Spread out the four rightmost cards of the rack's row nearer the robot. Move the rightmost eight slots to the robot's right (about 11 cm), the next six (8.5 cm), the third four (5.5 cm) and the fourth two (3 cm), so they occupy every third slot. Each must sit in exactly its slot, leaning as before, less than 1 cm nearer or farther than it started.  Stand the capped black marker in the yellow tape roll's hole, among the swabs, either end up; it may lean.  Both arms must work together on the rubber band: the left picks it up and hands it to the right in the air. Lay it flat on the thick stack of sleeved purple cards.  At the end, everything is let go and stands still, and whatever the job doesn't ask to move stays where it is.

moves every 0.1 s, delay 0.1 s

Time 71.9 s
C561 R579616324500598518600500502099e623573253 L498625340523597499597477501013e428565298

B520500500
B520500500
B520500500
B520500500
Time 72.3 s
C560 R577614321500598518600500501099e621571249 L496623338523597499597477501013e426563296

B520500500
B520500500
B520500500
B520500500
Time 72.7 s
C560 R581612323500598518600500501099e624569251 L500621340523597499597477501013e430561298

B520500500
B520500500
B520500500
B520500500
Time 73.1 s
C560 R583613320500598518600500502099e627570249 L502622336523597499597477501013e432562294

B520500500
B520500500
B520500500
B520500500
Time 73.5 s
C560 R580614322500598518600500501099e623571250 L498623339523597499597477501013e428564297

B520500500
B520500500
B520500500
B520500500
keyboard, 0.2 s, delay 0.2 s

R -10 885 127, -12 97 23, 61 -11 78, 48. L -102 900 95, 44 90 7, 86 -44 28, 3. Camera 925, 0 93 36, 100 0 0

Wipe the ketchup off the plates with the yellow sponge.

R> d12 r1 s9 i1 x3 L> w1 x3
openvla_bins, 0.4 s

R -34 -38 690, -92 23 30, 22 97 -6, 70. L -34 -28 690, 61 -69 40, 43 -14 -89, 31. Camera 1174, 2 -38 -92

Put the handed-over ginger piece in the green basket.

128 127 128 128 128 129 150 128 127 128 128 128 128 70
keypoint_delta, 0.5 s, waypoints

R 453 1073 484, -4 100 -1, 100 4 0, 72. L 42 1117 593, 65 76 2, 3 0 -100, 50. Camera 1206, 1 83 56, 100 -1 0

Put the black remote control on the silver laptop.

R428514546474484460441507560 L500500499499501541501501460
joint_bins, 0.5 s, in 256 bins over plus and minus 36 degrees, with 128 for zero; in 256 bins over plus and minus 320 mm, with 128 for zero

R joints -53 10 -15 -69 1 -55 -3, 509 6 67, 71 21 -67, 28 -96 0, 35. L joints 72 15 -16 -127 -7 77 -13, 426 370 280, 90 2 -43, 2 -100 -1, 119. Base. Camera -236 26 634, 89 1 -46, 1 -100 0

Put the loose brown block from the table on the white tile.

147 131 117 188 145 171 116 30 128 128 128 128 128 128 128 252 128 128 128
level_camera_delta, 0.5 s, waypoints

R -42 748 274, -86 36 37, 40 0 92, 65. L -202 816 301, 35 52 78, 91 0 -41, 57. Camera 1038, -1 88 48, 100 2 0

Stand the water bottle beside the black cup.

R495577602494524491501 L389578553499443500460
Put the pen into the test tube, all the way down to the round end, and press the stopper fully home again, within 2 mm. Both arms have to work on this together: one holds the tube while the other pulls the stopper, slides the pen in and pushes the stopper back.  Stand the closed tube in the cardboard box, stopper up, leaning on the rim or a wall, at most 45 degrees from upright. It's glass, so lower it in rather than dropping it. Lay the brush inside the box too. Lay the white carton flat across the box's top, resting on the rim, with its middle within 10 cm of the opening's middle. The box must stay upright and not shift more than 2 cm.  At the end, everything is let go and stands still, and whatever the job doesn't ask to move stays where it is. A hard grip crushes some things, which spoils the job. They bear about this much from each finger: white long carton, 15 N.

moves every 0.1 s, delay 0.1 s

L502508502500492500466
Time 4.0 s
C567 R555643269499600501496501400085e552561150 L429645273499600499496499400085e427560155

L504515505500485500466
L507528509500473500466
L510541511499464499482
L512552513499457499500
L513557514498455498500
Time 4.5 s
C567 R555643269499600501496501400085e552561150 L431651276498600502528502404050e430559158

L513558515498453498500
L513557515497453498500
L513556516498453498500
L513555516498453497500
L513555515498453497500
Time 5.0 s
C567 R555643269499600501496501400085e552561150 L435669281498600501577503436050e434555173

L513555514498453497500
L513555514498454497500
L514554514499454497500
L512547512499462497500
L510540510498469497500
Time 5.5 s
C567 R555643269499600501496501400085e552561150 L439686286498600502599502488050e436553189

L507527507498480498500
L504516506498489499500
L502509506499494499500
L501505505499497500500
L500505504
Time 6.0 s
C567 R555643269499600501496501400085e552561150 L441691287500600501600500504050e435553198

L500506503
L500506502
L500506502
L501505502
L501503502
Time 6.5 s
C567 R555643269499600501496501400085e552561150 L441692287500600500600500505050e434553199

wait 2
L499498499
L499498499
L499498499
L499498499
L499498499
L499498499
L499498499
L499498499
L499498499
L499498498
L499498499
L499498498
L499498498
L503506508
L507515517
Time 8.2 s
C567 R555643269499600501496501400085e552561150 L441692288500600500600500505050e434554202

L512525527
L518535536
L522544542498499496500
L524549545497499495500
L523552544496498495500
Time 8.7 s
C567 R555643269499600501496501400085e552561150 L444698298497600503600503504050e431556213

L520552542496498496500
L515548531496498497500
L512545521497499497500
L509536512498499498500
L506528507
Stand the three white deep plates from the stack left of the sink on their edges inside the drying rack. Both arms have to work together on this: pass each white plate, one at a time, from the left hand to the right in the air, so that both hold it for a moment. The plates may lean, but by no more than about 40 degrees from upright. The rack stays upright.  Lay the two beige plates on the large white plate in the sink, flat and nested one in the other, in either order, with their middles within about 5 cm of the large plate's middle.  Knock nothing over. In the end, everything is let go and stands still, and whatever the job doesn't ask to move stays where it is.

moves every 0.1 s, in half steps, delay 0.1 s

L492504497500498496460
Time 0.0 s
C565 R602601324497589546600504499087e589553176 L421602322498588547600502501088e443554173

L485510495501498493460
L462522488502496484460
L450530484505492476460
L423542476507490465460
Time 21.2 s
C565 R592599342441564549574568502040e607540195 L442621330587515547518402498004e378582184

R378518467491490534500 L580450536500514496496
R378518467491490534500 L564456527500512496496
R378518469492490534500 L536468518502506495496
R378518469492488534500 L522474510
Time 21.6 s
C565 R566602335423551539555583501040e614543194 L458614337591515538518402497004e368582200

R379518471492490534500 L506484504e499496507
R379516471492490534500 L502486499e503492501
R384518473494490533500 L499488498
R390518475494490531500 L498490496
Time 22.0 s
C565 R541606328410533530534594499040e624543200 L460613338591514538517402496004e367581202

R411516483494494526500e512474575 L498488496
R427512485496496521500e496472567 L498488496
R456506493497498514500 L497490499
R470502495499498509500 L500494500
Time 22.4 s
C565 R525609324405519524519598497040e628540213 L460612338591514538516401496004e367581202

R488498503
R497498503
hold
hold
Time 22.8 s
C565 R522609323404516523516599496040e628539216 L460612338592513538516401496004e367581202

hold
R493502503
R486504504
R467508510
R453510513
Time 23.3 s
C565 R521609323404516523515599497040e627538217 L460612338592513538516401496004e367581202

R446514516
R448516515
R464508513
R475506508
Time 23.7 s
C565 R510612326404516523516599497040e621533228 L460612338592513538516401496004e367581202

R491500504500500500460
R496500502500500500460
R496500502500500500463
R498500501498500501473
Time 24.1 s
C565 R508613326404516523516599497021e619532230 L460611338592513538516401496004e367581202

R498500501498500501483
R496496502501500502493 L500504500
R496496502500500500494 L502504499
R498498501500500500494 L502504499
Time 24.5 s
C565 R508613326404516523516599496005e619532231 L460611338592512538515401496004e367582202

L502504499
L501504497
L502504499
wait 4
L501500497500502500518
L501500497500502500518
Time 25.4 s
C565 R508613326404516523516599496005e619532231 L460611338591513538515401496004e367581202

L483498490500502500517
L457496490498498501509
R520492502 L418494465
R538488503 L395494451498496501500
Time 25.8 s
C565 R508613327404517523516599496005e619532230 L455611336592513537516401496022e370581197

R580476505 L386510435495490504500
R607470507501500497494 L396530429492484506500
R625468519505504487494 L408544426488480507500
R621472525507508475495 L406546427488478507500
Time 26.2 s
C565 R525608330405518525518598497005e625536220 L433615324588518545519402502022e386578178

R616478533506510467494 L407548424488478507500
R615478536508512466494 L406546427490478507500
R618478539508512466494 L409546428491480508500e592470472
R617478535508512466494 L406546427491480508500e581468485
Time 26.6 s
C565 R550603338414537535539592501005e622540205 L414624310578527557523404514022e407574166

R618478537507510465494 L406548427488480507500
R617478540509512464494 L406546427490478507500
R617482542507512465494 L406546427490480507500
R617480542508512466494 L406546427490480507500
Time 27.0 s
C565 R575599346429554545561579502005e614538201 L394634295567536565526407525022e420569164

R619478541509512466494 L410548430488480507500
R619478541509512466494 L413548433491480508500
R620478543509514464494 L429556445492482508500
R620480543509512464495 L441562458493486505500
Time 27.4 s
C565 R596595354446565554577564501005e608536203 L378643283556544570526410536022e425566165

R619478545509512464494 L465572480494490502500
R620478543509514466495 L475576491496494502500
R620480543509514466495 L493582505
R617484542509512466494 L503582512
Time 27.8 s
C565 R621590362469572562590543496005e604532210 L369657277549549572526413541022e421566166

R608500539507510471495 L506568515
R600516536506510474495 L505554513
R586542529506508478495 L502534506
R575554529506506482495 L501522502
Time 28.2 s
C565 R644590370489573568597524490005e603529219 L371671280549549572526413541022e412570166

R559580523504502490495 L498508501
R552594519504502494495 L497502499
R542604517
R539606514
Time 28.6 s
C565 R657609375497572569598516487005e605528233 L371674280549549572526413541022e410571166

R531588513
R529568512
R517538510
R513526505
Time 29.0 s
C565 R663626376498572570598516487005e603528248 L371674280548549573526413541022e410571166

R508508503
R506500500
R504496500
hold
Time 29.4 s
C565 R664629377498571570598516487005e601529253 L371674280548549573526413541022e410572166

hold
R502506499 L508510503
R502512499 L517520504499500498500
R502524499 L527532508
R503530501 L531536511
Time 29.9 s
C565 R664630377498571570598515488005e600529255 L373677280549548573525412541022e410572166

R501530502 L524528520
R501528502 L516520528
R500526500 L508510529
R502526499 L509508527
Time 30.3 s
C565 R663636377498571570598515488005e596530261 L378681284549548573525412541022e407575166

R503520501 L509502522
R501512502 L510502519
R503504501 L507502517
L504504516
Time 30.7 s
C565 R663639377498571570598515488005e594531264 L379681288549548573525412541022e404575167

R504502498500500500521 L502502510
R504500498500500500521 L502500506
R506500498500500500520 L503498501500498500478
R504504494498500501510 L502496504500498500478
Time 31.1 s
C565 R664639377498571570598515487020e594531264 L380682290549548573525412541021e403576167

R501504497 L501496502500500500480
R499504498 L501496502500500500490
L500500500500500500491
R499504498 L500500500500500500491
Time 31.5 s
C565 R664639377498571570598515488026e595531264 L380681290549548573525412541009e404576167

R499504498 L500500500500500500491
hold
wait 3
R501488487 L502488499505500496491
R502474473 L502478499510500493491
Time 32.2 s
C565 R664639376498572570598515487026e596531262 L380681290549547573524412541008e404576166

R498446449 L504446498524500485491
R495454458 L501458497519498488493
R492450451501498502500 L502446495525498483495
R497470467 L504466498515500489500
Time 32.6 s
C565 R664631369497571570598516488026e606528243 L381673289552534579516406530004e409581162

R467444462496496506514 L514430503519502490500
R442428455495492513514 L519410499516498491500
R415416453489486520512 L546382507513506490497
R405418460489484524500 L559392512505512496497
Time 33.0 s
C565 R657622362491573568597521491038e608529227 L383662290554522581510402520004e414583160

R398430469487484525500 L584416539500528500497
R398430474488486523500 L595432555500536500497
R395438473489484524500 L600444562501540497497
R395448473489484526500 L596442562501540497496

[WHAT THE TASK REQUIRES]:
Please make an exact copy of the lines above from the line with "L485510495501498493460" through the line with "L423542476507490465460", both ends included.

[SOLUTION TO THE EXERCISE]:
L485510495501498493460
L462522488502496484460
L450530484505492476460
L423542476507490465460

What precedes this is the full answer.